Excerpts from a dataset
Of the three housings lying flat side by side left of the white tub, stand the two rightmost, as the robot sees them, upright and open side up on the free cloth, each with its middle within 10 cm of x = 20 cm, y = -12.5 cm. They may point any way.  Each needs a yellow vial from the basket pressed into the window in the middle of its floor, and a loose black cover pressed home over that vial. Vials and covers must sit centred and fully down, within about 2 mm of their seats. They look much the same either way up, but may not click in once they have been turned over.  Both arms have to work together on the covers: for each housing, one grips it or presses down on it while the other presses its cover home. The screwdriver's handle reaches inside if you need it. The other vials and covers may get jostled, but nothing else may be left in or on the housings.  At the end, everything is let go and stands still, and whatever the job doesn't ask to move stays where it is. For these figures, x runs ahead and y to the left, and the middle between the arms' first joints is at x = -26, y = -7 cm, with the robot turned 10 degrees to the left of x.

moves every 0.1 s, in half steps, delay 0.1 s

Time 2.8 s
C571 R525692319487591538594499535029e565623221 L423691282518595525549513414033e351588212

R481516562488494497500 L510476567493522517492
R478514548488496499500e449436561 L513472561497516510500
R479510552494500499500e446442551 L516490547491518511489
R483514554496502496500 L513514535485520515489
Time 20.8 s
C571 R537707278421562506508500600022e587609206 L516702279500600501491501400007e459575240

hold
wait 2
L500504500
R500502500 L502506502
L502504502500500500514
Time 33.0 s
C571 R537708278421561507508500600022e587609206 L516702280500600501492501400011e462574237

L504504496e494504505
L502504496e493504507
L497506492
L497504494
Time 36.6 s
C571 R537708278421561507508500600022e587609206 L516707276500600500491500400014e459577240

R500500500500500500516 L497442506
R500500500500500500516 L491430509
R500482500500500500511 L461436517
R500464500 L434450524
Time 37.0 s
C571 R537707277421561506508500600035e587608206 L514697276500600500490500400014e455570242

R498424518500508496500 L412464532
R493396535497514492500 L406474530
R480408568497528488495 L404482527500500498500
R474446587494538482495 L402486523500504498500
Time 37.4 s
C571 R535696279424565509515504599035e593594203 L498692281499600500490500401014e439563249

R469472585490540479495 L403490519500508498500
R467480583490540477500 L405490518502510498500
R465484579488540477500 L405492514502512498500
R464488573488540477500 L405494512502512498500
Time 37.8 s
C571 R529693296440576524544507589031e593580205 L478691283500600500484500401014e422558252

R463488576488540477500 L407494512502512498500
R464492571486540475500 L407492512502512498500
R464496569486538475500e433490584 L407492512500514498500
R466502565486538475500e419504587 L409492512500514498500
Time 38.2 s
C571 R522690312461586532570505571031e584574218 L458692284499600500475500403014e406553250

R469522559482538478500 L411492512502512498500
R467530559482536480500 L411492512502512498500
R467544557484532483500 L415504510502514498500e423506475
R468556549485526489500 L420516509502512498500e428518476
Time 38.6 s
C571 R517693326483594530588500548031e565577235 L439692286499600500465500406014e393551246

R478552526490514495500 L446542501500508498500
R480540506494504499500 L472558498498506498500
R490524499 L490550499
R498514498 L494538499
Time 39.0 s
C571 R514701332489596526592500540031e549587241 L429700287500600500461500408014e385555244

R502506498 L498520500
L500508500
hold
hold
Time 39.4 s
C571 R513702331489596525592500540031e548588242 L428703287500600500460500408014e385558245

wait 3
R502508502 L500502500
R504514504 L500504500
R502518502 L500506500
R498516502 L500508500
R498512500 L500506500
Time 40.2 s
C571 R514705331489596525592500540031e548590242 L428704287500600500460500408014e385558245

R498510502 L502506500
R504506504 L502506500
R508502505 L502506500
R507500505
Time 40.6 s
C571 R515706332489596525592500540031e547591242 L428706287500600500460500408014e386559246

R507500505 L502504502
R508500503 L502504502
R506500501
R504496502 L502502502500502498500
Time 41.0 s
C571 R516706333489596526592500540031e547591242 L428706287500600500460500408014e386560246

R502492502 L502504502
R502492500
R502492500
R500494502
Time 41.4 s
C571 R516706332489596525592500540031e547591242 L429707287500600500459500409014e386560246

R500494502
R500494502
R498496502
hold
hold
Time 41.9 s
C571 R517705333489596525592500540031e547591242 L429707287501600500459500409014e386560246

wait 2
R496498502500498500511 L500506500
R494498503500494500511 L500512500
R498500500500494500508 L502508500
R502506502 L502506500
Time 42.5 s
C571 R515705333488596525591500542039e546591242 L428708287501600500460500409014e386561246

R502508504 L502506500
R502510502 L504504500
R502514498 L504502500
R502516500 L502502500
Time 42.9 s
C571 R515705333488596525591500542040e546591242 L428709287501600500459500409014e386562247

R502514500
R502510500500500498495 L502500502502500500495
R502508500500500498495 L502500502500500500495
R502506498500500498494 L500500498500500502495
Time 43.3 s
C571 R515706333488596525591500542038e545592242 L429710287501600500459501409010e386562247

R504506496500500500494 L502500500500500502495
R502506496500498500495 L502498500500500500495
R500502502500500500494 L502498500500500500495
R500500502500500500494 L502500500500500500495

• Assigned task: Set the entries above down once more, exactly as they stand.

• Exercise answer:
Of the three housings lying flat side by side left of the white tub, stand the two rightmost, as the robot sees them, upright and open side up on the free cloth, each with its middle within 10 cm of x = 20 cm, y = -12.5 cm. They may point any way.  Each needs a yellow vial from the basket pressed into the window in the middle of its floor, and a loose black cover pressed home over that vial. Vials and covers must sit centred and fully down, within about 2 mm of their seats. They look much the same either way up, but may not click in once they have been turned over.  Both arms have to work together on the covers: for each housing, one grips it or presses down on it while the other presses its cover home. The screwdriver's handle reaches inside if you need it. The other vials and covers may get jostled, but nothing else may be left in or on the housings.  At the end, everything is let go and stands still, and whatever the job doesn't ask to move stays where it is. For these figures, x runs ahead and y to the left, and the middle between the arms' first joints is at x = -26, y = -7 cm, with the robot turned 10 degrees to the left of x.

moves every 0.1 s, in half steps, delay 0.1 s

Time 2.8 s
C571 R525692319487591538594499535029e565623221 L423691282518595525549513414033e351588212

R481516562488494497500 L510476567493522517492
R478514548488496499500e449436561 L513472561497516510500
R479510552494500499500e446442551 L516490547491518511489
R483514554496502496500 L513514535485520515489
Time 20.8 s
C571 R537707278421562506508500600022e587609206 L516702279500600501491501400007e459575240

hold
wait 2
L500504500
R500502500 L502506502
L502504502500500500514
Time 33.0 s
C571 R537708278421561507508500600022e587609206 L516702280500600501492501400011e462574237

L504504496e494504505
L502504496e493504507
L497506492
L497504494
Time 36.6 s
C571 R537708278421561507508500600022e587609206 L516707276500600500491500400014e459577240

R500500500500500500516 L497442506
R500500500500500500516 L491430509
R500482500500500500511 L461436517
R500464500 L434450524
Time 37.0 s
C571 R537707277421561506508500600035e587608206 L514697276500600500490500400014e455570242

R498424518500508496500 L412464532
R493396535497514492500 L406474530
R480408568497528488495 L404482527500500498500
R474446587494538482495 L402486523500504498500
Time 37.4 s
C571 R535696279424565509515504599035e593594203 L498692281499600500490500401014e439563249

R469472585490540479495 L403490519500508498500
R467480583490540477500 L405490518502510498500
R465484579488540477500 L405492514502512498500
R464488573488540477500 L405494512502512498500
Time 37.8 s
C571 R529693296440576524544507589031e593580205 L478691283500600500484500401014e422558252

R463488576488540477500 L407494512502512498500
R464492571486540475500 L407492512502512498500
R464496569486538475500e433490584 L407492512500514498500
R466502565486538475500e419504587 L409492512500514498500
Time 38.2 s
C571 R522690312461586532570505571031e584574218 L458692284499600500475500403014e406553250

R469522559482538478500 L411492512502512498500
R467530559482536480500 L411492512502512498500
R467544557484532483500 L415504510502514498500e423506475
R468556549485526489500 L420516509502512498500e428518476
Time 38.6 s
C571 R517693326483594530588500548031e565577235 L439692286499600500465500406014e393551246

R478552526490514495500 L446542501500508498500
R480540506494504499500 L472558498498506498500
R490524499 L490550499
R498514498 L494538499
Time 39.0 s
C571 R514701332489596526592500540031e549587241 L429700287500600500461500408014e385555244

R502506498 L498520500
L500508500
hold
hold
Time 39.4 s
C571 R513702331489596525592500540031e548588242 L428703287500600500460500408014e385558245

wait 3
R502508502 L500502500
R504514504 L500504500
R502518502 L500506500
R498516502 L500508500
R498512500 L500506500
Time 40.2 s
C571 R514705331489596525592500540031e548590242 L428704287500600500460500408014e385558245

R498510502 L502506500
R504506504 L502506500
R508502505 L502506500
R507500505
Time 40.6 s
C571 R515706332489596525592500540031e547591242 L428706287500600500460500408014e386559246

R507500505 L502504502
R508500503 L502504502
R506500501
R504496502 L502502502500502498500
Time 41.0 s
C571 R516706333489596526592500540031e547591242 L428706287500600500460500408014e386560246

R502492502 L502504502
R502492500
R502492500
R500494502
Time 41.4 s
C571 R516706332489596525592500540031e547591242 L429707287500600500459500409014e386560246

R500494502
R500494502
R498496502
hold
hold
Time 41.9 s
C571 R517705333489596525592500540031e547591242 L429707287501600500459500409014e386560246

wait 2
R496498502500498500511 L500506500
R494498503500494500511 L500512500
R498500500500494500508 L502508500
R502506502 L502506500
Time 42.5 s
C571 R515705333488596525591500542039e546591242 L428708287501600500460500409014e386561246

R502508504 L502506500
R502510502 L504504500
R502514498 L504502500
R502516500 L502502500
Time 42.9 s
C571 R515705333488596525591500542040e546591242 L428709287501600500459500409014e386562247

R502514500
R502510500500500498495 L502500502502500500495
R502508500500500498495 L502500502500500500495
R502506498500500498494 L500500498500500502495
Time 43.3 s
C571 R515706333488596525591500542038e545592242 L429710287501600500459501409010e386562247

R504506496500500500494 L502500500500500502495
R502506496500498500495 L502498500500500500495
R500502502500500500494 L502498500500500500495
R500500502500500500494 L502500500500500500495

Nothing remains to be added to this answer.